Lo sentimos, los periodistas no son heterónimos de Clark Kent, ni surcamos la realidad empapados de la omnisciencia y armados de una equidistancia cósmica. Los periodistas y las periodistas son –somos- ciudadanos del común, normalmente mal pagados, expuestos a innumerables presiones –de su propia industria y de las fuentes-, que gozan de mala imagen y a los que, además, les pedimos que sean socialmente correctos, políticamente inteligentes y culturalmente insuperables. No es así, y eso hay que tenerlo en cuenta cuando se diseñan estrategias para formarlos o convencerlos de la importancia de ciertas temáticas. Los periodistas respiran, tienen tantos prejuicios como cualquiera, les cuesta llegar a final de mes, se enferman y sudan. Pero, además, van –vamos- generando cierta costra de insensibilidad que, si bien es defensiva, se vuelve tremendamente agresiva y termina mostrándose en sus textos.

Mi pesimismo sobre una posible transformación de los medios de comunicación de masas tradicionales es cósmico. Las industrias de la información no sólo están centradas en sus finanzas, sino que tienen profundos lazos con el poder establecido, y en el caso de América Latina el asunto se torna perverso si revisamos el accionariado mediático.

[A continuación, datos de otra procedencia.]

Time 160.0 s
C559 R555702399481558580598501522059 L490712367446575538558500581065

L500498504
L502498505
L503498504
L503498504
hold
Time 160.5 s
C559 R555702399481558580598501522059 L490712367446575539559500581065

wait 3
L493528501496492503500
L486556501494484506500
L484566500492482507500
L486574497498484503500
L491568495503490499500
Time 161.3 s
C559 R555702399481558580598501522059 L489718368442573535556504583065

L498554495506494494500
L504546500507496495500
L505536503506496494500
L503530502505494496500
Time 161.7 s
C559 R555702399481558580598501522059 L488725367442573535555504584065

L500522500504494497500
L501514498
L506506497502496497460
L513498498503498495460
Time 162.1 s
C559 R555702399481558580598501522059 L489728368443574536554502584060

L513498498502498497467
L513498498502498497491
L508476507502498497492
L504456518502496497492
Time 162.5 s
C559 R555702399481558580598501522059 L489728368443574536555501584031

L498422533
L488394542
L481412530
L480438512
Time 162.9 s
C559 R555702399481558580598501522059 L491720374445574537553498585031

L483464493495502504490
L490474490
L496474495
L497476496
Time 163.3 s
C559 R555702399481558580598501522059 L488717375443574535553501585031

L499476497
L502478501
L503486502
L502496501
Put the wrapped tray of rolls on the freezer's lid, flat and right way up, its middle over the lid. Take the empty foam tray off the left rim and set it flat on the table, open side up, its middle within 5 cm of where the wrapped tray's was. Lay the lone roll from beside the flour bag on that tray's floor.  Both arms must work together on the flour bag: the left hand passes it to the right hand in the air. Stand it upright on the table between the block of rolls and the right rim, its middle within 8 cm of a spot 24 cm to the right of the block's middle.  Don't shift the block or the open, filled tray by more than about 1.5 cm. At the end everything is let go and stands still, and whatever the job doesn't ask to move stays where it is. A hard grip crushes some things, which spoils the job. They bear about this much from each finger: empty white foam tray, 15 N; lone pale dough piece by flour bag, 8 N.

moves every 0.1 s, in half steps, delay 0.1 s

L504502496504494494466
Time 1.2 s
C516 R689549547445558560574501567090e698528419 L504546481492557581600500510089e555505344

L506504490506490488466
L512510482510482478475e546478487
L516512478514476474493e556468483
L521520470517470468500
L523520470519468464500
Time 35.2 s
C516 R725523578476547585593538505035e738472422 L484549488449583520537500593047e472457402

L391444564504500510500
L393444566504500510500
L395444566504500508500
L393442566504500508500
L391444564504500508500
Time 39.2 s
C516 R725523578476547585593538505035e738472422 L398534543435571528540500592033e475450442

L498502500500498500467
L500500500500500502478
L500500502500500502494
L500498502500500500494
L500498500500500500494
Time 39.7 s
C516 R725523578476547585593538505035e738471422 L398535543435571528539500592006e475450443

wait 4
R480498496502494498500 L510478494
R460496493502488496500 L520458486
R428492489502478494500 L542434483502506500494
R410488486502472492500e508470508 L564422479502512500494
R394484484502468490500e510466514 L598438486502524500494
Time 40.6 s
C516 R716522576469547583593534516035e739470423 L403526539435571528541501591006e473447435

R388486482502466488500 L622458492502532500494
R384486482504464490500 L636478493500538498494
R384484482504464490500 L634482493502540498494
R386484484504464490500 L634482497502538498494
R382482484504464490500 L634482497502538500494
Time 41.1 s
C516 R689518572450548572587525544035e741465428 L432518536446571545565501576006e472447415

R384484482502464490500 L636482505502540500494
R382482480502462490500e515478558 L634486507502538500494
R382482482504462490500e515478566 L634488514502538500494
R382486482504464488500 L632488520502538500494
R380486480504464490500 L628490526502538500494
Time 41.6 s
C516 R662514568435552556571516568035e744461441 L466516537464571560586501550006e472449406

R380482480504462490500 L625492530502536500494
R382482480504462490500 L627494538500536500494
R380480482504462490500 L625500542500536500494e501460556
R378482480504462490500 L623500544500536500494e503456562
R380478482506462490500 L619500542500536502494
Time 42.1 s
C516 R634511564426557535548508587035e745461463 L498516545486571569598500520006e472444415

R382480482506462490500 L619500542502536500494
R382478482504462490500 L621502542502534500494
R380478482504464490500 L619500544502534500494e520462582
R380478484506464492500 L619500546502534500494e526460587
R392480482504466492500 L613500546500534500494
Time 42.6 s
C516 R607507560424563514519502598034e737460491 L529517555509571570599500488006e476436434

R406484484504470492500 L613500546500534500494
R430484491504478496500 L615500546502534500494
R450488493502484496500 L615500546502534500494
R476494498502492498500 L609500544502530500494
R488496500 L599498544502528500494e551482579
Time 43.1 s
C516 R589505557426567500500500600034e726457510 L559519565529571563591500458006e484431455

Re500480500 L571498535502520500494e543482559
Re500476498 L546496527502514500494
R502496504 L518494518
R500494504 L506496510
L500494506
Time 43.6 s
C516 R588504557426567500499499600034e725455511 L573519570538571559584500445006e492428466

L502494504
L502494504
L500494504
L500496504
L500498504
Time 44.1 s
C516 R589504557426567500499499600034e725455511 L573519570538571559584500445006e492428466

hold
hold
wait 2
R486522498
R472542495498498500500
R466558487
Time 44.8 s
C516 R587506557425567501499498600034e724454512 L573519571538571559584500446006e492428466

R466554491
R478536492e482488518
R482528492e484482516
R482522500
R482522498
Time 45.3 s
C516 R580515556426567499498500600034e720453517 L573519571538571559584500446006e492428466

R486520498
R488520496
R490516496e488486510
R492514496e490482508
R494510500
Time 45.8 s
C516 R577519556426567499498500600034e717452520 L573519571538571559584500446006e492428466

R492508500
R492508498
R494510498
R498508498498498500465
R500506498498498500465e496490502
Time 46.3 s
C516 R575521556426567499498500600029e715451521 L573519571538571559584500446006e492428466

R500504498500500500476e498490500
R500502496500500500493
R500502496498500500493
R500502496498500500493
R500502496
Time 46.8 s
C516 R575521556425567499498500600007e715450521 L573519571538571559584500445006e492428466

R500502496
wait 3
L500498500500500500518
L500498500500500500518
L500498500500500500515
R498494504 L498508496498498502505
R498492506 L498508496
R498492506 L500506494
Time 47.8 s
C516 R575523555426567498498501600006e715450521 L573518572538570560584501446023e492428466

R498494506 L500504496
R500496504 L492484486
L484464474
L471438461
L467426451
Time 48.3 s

Sé que en este taller van a buscar caminos, alternativas a este entorno opresivo diseñado para justificar lo injustificable. Sé que se enfrentan a realidades cotidiana sumamente complicadas. Por eso, aunque no voy a recomendar ninguna fórmula mágica, quiero terminar esta intervención contándoles dónde encuentro yo razones para seguir respirando y trabajando en este universo de la mentira. Considero que en los pequeños movimientos sociales, en las nuevas redes distribuidas que funcionan de manera casi anárquica en Internet, en los medios alternativos de comunicación no militantes o en la comunicación comunitaria está la esperanza. No sólo por el tipo de información que circula por esas venas sociales, sino porque promocionan un nuevo modelo de ciudadano más crítico, menos come cuento. Hay una actitud de resistencia que se debe fomentar. En estos días, los indígenas del Cauca y de otros departamentos marchan y lo hacen, según lo han declarado, “con la palabra”. Mi esperanza es que, en esas redes alternas de distribución y consumo de información, la palabra y la verdad retomen el valor que nunca debieron perder.

No es el tema sobre el que me pidieron hablar, así que no seguiré por ese camino, aunque me apasione. Prefiero terminar agradeciendo la invitación y su paciencia. E invitando a todas y todos a mantener una actitud de resistencia activa ante esta terrible maquinaria de normalizar lo anormal y a buscar formas creativas y atrevidas para reconectar a las ciudadanas y ciudadanos con el concepto de la verdad y con la necesidad de lo moral.


* Paco Gómez Nadal es ... Presentación hecha en Bogotá en el taller Periodismo y terrorismo convocado por la Coalición Colombiana contra la Tortura, el 24 de octubre de 2008.